Having discussed my findings with Jean-Daniel Boissonnat, the research director of DataShape Sophia Antipolis, we plan to implement my algorithm in the C++ programming language and release it for free and public use. Whereas the Saclay branch (my current location) focuses on the theory of TDA, the Sophia Antipolis branch deals heavily with the practical applications of TDA and has a team of full-time software engineers. This is the ideal location to implement this algorithm because the team is already familiar with working on TDA and the director has agreed to assign two software engineers to work with me over a period of eight weeks.
Boissonnat and I have worked out the following structure for the two months. During the first week, I will introduce the engineers to my technique and explain the algorithm. In the second through fourth weeks, we will code a prototype version of the program. In the fifth and sixth weeks, we will optimize the code and add support for parallel architectures. In the remaining two weeks, the engineers will run benchmark tests on several classic datasets. During these two weeks, I will spend my time at Université Nice Sophia Antipolis and then INRIA Paris-Saclay to familiarize the data analysis communities with this new technique, promote the new software, and discuss directions for future work. I have selected these two locations because the researchers are involved with maintaining the widely-used software library “Gudhi”. Inclusion into the Gudhi library would rapidly disseminate our program to a wide community of users across the world.
The impacts of this research can span across many disciplines. In an ongoing project with astronomy professors at Johns Hopkins University, we are seeking to detect large-scale structure of the early universe using a dataset over fifty times larger than can be stored on a standard computer. Over the past 25 years, this dataset had only been analyzed by supercomputers. This year, by developing a single-access algorithm, we have been able to detect the same structures while using a personal laptop instead. This drastic example is by no means exceptional - the gains in efficiency of single-access algorithms can outweigh the computational difference between a laptop and the world’s most powerful computing machines.

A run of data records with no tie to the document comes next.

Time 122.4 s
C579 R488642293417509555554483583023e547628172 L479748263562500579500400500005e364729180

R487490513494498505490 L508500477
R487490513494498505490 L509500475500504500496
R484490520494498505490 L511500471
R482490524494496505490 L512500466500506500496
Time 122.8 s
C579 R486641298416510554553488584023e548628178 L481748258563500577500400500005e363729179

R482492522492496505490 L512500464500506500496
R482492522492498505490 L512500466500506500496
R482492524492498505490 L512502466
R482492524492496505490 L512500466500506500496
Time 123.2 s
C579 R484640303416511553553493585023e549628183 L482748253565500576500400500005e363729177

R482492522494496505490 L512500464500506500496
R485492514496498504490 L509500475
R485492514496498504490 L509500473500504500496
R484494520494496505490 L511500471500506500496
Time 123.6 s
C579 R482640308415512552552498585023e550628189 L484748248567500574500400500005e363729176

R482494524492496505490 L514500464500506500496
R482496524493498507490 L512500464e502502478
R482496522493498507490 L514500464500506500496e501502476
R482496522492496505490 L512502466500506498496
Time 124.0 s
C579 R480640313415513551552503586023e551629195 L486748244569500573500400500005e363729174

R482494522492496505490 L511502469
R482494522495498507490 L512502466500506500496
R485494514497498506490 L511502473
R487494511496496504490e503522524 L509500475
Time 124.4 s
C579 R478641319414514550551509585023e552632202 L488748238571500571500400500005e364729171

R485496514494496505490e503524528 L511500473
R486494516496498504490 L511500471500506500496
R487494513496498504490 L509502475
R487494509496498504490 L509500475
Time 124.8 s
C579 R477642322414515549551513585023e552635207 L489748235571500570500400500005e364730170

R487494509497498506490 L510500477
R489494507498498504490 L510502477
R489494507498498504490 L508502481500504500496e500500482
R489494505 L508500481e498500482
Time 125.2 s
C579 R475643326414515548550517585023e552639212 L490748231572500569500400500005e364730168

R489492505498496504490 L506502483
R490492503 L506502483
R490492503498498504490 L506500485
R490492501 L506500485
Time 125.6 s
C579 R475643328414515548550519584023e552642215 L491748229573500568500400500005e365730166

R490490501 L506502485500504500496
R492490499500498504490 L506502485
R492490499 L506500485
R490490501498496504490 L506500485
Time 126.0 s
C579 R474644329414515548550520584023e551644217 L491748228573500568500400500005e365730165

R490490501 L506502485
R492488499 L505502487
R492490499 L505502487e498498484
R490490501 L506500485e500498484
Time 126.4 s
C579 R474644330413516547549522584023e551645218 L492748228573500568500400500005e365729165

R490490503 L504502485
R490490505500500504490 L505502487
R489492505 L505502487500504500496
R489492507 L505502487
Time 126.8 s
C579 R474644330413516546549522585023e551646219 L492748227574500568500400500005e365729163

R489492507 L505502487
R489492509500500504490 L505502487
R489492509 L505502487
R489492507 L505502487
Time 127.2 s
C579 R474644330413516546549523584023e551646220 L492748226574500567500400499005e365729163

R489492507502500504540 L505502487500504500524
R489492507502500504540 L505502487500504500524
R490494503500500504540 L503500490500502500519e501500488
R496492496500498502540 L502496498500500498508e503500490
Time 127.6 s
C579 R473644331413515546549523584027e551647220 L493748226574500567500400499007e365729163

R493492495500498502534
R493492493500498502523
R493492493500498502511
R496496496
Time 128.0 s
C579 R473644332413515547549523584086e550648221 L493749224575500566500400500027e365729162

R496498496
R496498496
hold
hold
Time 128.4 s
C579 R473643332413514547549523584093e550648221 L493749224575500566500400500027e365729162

The impact of this two month project will extend beyond the code that will be posted online for anyone - from academic researchers to industry engineers - to freely download and use. After the grant period, using the results of the tests completed by the engineers during the final two weeks, I will write an article that compares our program to existing work. This article will be submitted to the ACM Symposium on Applied Computing. As a later impact, since my method can be applied more generally, I believe that this software will serve as a proof-of-concept that will motivate other researchers to apply this technique to create improved single-access algorithms for problems outside of TDA."